Si Ségolène Royal semble avoir
entendu ce besoin des Français, exprimé
depuis longtemps par le Cerf, la solution
apportée nous semble dangereuse pour
la survie des Petites entreprises et les emplois
qui dépendent d'elles. De plus, l'augmentation
du SMIC, qui devrait se traduire par une hausse
rapide pour satisfaire aux exigences de sa
majorité aurait pour incidence de peser
encore plus sur la trésorie, pourtant
largement dégradée, de ces petites
entreprises et donc sur les revenus de la
catégorie d'actifs les plus précaires
de France.
Les emplois gratuits
Si cette mesure part de d'une
bonne idée (vouloir favoriser l'accès
au travail de jeunes en difficultés)
et d'un constat juste (le problème
de trésorerie pour les TPE), le remède
sera plus destructeur que le mal : en effet,
cette mesure introduit une distorsion de concurrence
par une forme de dumping sur le travail qui
mettra en difficultés les petites entreprises
concurrentes. Celles-ci n'auront d'autres
choix que de comprimer les salaires qui sont
déjà trop bas. La destruction
d'emplois et surtout le nivellement par le
bas des salaires sera le résultat de
cette mesure.
TVA sociale
Cette mesure vise à arrêter de
taxer le travail, tant du point de vue du
salarié que de l'entreprise et se traduit
à la fois par une hausse du revenu
du salarié de près de 25% et
par une baisse du coût du travail pour
l'entreprise. Le financement de la solidarité
serait donc reporté sur la consommation,
permettant de mettre les produits importés
à contribution de la solidarité,
tout en baissant les prix des produits fabriqués
en France. Sur la question du pouvoir d'achat,
celui-ci s'en trouverait amélioré
sur les produits générateurs
d'emplois en France et réduit sur les
produits sans mains d'œuvre sur le territoire
national.
L'enjeu de cette mesure est
la sauvegarde du système de solidarité
français dans une économie mondialisée.
Pendant la campagne, Nicolas
Sarkozy a fait une ouverture sur cette proposition
qui ne figurait pas dans son programme d'origine.
Nous n'avons pas de réponse
de Ségolène Royal sur ce sujet,
ni sur des solutions viables pour sauver notre
système de solidarité..
Lutte contre les
défaillances
Les défaillances officielles d'entreprises
en France représentent un plan social
annuel de plus de 200 000 emplois salariés
auxquels il faut ajouter près de 75
000 emplois non salariés.
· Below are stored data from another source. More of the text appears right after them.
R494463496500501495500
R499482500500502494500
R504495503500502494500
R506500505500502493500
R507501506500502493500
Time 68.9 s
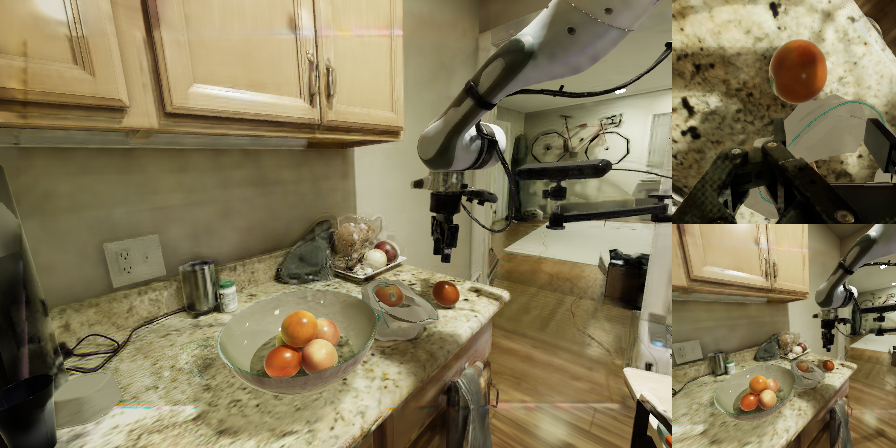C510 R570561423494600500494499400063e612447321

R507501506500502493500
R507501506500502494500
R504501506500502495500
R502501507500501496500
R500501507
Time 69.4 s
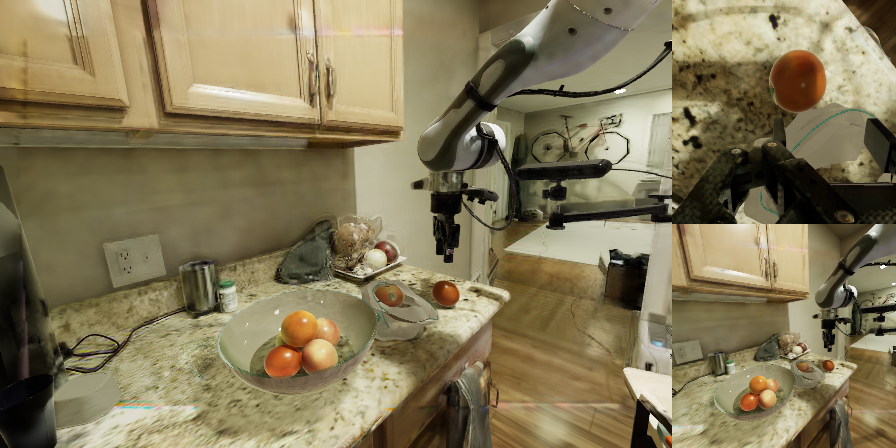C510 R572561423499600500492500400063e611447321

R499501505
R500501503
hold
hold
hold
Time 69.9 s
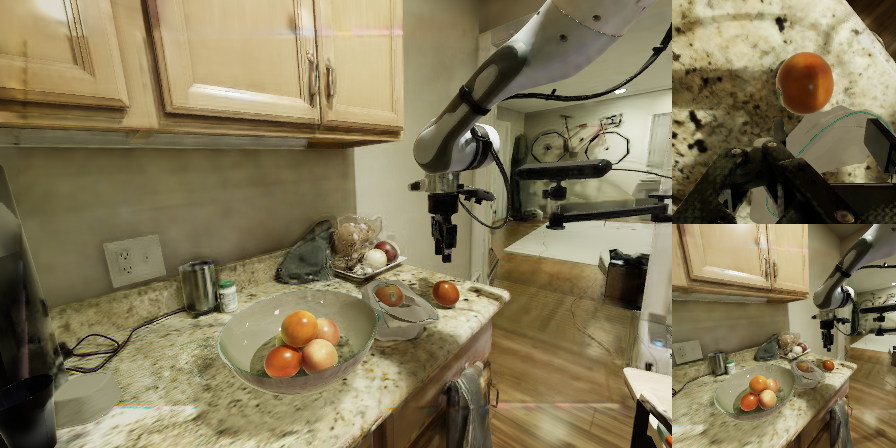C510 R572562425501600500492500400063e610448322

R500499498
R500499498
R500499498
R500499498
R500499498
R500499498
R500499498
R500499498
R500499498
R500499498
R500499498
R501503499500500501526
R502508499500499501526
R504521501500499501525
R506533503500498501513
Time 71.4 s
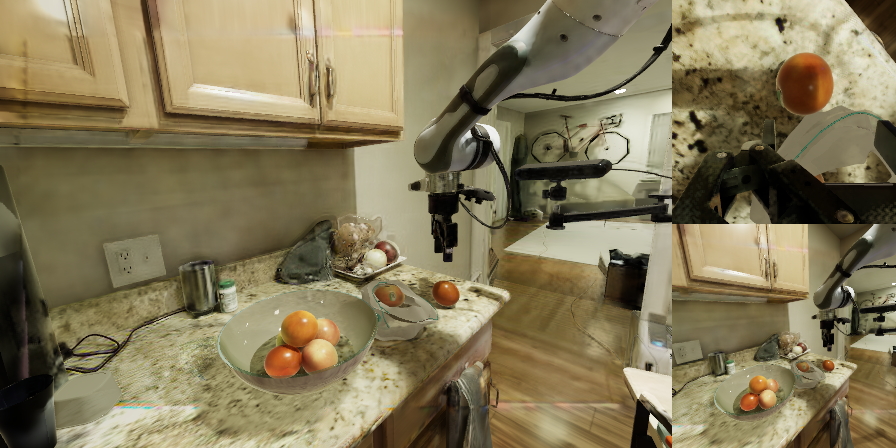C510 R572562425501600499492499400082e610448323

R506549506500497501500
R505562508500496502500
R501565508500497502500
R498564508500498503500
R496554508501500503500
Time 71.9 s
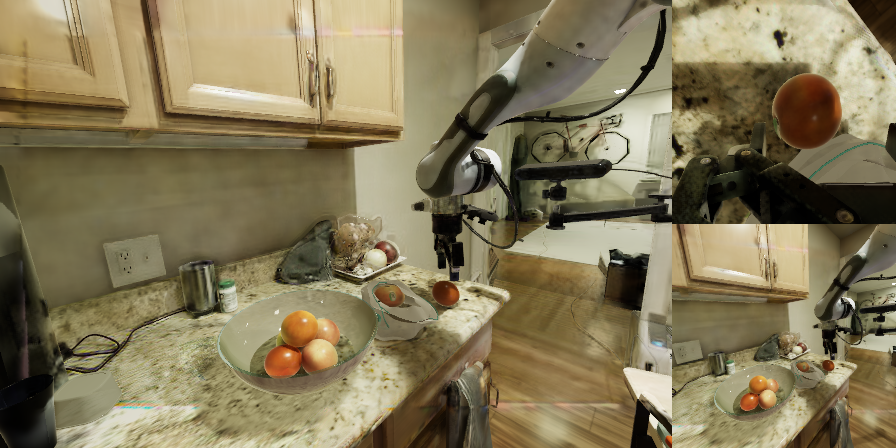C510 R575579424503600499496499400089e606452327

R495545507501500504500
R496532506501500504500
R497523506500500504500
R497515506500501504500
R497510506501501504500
On sait malheureusement
que de très nombreuses cessations d'activité,
dues à des difficultés financières,
ne sont par recensées comme des défaillances.
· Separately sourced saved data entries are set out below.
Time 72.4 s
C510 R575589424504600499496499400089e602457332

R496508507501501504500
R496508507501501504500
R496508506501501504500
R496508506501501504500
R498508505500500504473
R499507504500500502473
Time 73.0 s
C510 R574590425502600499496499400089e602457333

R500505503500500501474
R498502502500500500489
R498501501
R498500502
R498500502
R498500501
Il s'agirait de près 100 000 entreprises
supplémentaires et donc d'un plan social
trois fois plus important.
Si Nicolas Sarkozy souhaite
intervenir le plus en amont possible pour
prévenir les défaillances et
régler les problèmes par voie
contractuelle, il a également signifié
sont souhait de voir abandonné le privilège
de l'Etat, pour permettre de sauver l'entreprise
et les emplois.
De son côté,
Ségolène Royal, sur ce sujet
qui traite d'une casse sociale inadmissible
n'a pas sû, malheureusement, nous apporter
de réponse probante.
Financement et fiscalité
Depuis sa création, le Cerf demande
la création des conditions favorables
pour réorienter l'investissement vers
les petites entreprises, qui souffrent de
ne pas avoir accès aux financements
et aux crédits nécessaires à
leur développment, voir à leur
survie. Ces difficultés pèsent
gravement sur l'état de leur trésorerie
et leur retire toute marge de manœuvre
tant à matière d'investissement,
que salariale.
Les propositions les plus
complètes sur le sujet, qui relèvent
aussi bien de la couverture du risque pour
l'obtention de crédits, que les incitations
fiscales visant à orienter l'épargne
et l'investissement vers nos entreprises sont,
sans conteste, celles de Nicolas Sarkozy.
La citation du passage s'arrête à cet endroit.